German companies are significantly curtailing their hiring plans, signaling a deepening economic slowdown and raising concerns about the resilience of the national labor market. The latest Employment Barometer from the Munich-based Ifo Institute, a key indicator of business sentiment, registered a decline to 92.5 points in November, down from 93.5 points the previous month. This erosion underscores a wider trend of businesses actively reducing payrolls, a development described by Ifo’s Head of Surveys, Klaus Wohlrabe, as “weakening labor market development” driven by an “hesitant economy.
The downward pressure is particularly pronounced within the industrial sector, where personnel reductions persist across nearly all industries. While service providers initially experienced a brief period of cautious optimism last month, they are now demonstrably tightening their hiring plans, especially within the hospitality sector. This contraction in hospitality jobs reflects broader anxieties surrounding consumer spending and inflationary pressures impacting the leisure and tourism industries.
A notable exception to this bleak picture is the legal and tax advisory sector, which plans substantial hiring. This suggests a potential shift in demand towards specialized services, possibly linked to complex regulatory landscapes or burgeoning corporate restructuring.
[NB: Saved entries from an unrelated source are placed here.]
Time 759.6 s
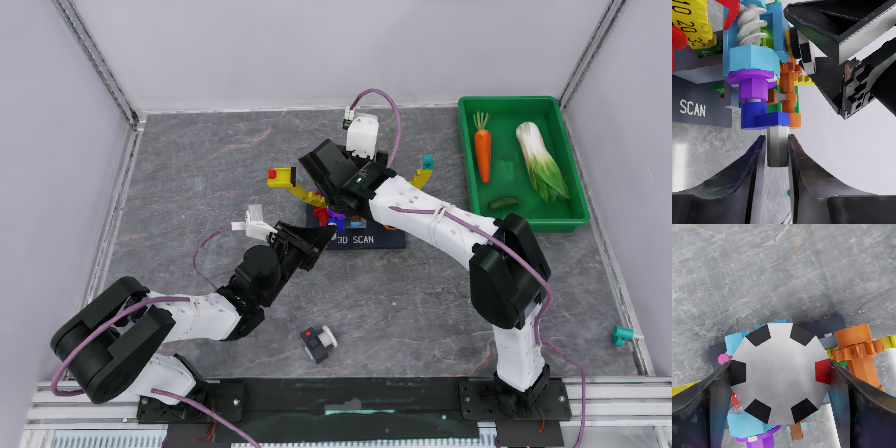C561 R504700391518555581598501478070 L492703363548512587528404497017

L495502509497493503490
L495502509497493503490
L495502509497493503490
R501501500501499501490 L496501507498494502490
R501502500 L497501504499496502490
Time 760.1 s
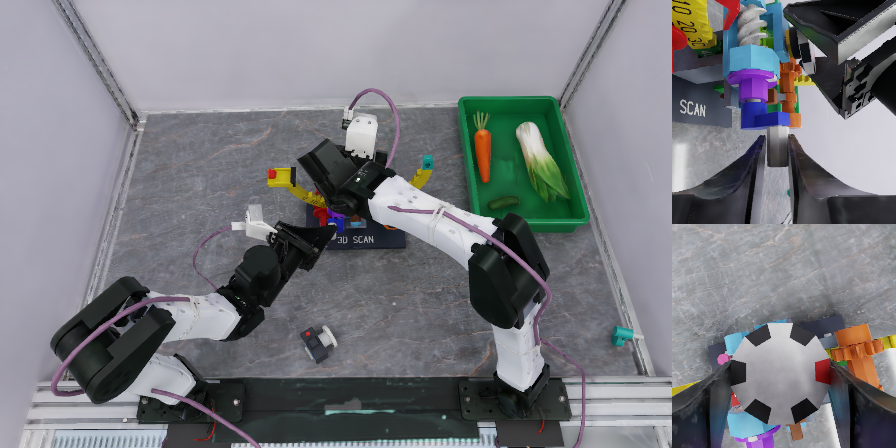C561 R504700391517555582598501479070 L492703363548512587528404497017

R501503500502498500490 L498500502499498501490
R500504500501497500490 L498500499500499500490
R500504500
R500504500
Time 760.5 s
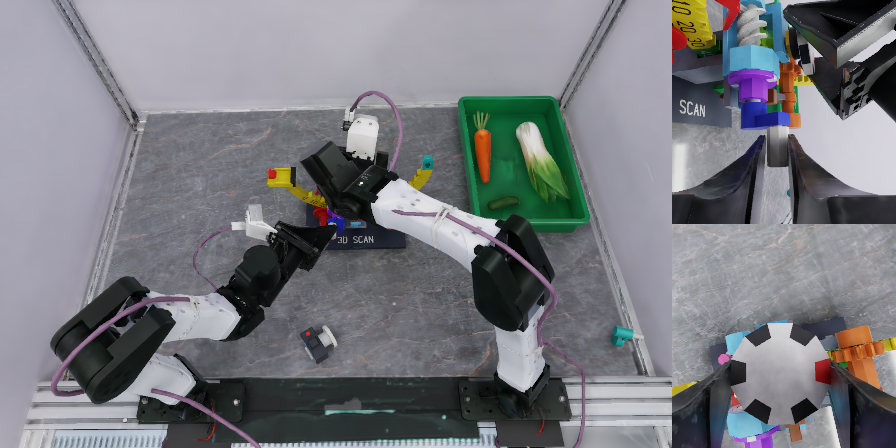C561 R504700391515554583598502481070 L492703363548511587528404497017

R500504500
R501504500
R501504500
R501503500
However, even this positive signal is tempered by the performance of the retail sector; despite the anticipated boost from the upcoming holiday season, retailers are projecting a reduction in workforce numbers, hinting at persistent challenges in consumer demand and supply chain uncertainties.
The construction industry presents a slightly more nuanced viewpoint, witnessing a modest increase in labor requirements – marking the highest Barometer reading since May 2022. However, experts caution that this uptick might be temporary, driven by specific project timelines rather than a sustained recovery in overall construction activity. The continued contraction across major sectors raises questions about the government’s stimulus measures and their effectiveness in safeguarding employment, potentially fueling political debate about strategies to foster more robust economic growth and prevent broader job losses.